Database Review - Githubissues

IanMayo commented 3 years ago

This task is for Arunlal to review the PostGres database instance, and highlight any opportunities for improvement, based on standard best practices.

Suggestions should be created as comments on this issue, ideally with a description of the improvement offered, and a URL t guidance supporting recommendation.

rnllv commented 3 years ago

1) Don't use timestamp (without time zone)

Don't use timestamp without time zone. timestamp works well for applications which are concerned only with one time zone. It relies on the client timezone/SQL library settings to interpret the value stored in the database. When this value is copied from one system to another (data merging, data consolidation, etc.) the value changes based on the default timezone settings in various nodes between the source and destination.

It's always recommended to use *timestamp with timezone* and provide timezone value from UI whenever capturing data. This will ensure all timestamp* calculations are proper (like instant before or after given time, etc. etc.)

Since pepys and debrief applications handle data from multiple time zones, it's highly recommended to switch to timestamp with timezone data type for such fields. The following table lists all the columns which use timestamp without timezone datatype. These columns have to be redefined as timestamp with timezone.
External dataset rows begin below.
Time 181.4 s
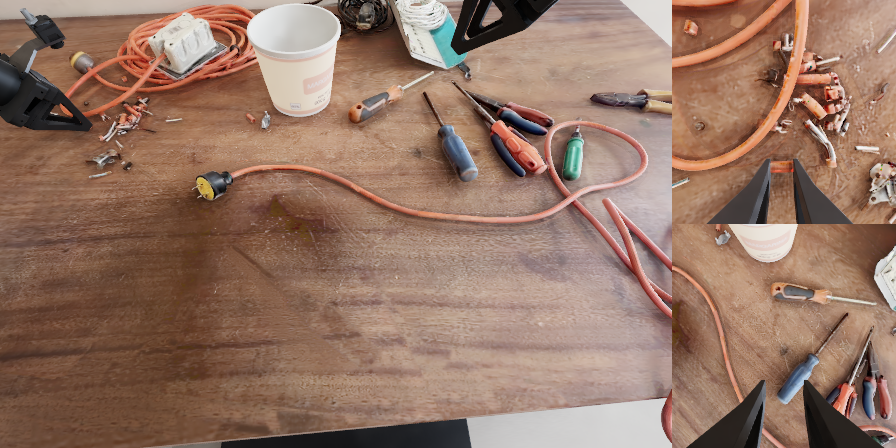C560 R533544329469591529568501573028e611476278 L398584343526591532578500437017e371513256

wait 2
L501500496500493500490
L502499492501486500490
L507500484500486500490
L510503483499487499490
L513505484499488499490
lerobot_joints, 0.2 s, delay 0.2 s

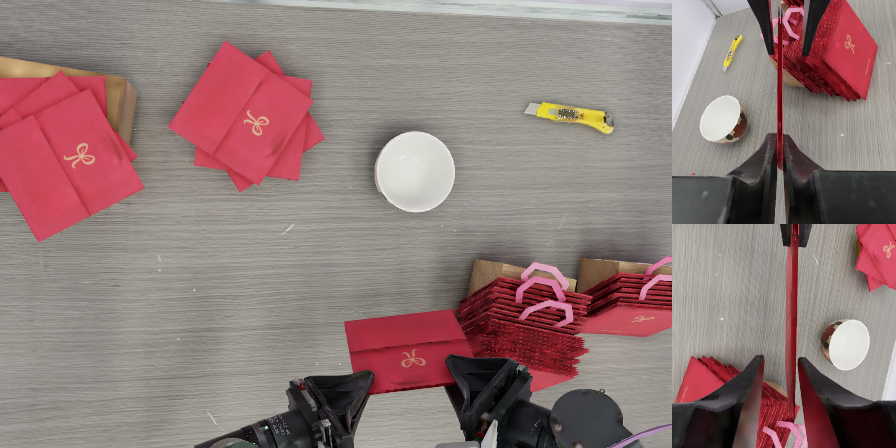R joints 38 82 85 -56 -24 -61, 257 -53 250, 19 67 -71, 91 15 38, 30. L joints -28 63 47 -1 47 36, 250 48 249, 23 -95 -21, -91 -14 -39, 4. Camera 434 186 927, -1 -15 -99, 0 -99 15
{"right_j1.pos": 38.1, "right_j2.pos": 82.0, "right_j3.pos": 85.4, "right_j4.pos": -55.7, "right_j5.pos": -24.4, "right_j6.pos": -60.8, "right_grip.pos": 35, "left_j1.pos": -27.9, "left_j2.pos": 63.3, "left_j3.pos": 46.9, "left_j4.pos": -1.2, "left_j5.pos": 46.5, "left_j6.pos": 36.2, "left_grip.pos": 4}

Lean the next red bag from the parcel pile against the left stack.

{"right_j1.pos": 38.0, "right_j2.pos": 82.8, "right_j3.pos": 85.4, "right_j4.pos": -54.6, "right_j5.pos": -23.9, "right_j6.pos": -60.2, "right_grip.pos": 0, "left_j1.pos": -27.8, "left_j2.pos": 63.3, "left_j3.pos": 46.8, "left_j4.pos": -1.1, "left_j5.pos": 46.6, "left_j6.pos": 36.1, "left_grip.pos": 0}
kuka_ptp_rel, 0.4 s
We should also consider changing columns defined as date data type for this activity.

Table Name	Column Name	Data Type
Activations	created_date	timestamp without time zone
Activations	end	timestamp without time zone
Activations	start	timestamp without time zone
Changes	created_date	timestamp without time zone
ClassificationTypes	created_date	timestamp without time zone
Comments	created_date	timestamp without time zone
Comments	time	timestamp without time zone
CommentTypes	created_date	timestamp without time zone
CommodityTypes	created_date	timestamp without time zone
ConfidenceLevels	created_date	timestamp without time zone
Contacts	created_date	timestamp without time zone
Contacts	time	timestamp without time zone
ContactTypes	created_date	timestamp without time zone
Datafiles	created_date	timestamp without time zone
DatafileTypes	created_date	timestamp without time zone
Extractions	created_date	timestamp without time zone
Geometries	created_date	timestamp without time zone
Geometries	end	timestamp without time zone
Geometries	start	timestamp without time zone
GeometrySubTypes	created_date	timestamp without time zone
GeometryTypes	created_date	timestamp without time zone
HostedBy	created_date	timestamp without time zone
Logs	created_date	timestamp without time zone
LogsHoldings	created_date	timestamp without time zone
LogsHoldings	time	timestamp without time zone
Media	created_date	timestamp without time zone
Media	time	timestamp without time zone
MediaTypes	created_date	timestamp without time zone
Nationalities	created_date	timestamp without time zone
Participants	created_date	timestamp without time zone
Participants	end	timestamp without time zone
Participants	start	timestamp without time zone
Platforms	created_date	timestamp without time zone
PlatformTypes	created_date	timestamp without time zone
Privacies	created_date	timestamp without time zone
Sensors	created_date	timestamp without time zone
SensorTypes	created_date	timestamp without time zone
States	created_date	timestamp without time zone
States	time	timestamp without time zone
Synonyms	created_date	timestamp without time zone
TaggedItems	created_date	timestamp without time zone
Tags	created_date	timestamp without time zone
Tasks	created_date	timestamp without time zone
Tasks	end	timestamp without time zone
Tasks	start	timestamp without time zone
UnitTypes	created_date	timestamp without time zone
Users	created_date	timestamp without time zone
Changes	modified	date
HostedBy	hosted_from	date
HostedBy	host_to	date
TaggedItems	tagged_on	date

https://dba.stackexchange.com/questions/59006/what-is-a-valid-use-case-for-using-timestamp-without-time-zone https://stackoverflow.com/questions/9571392/ignoring-time-zones-altogether-in-rails-and-postgresql/9576170#9576170

rnllv commented 3 years ago

2) Using partitioned table for pepys."States".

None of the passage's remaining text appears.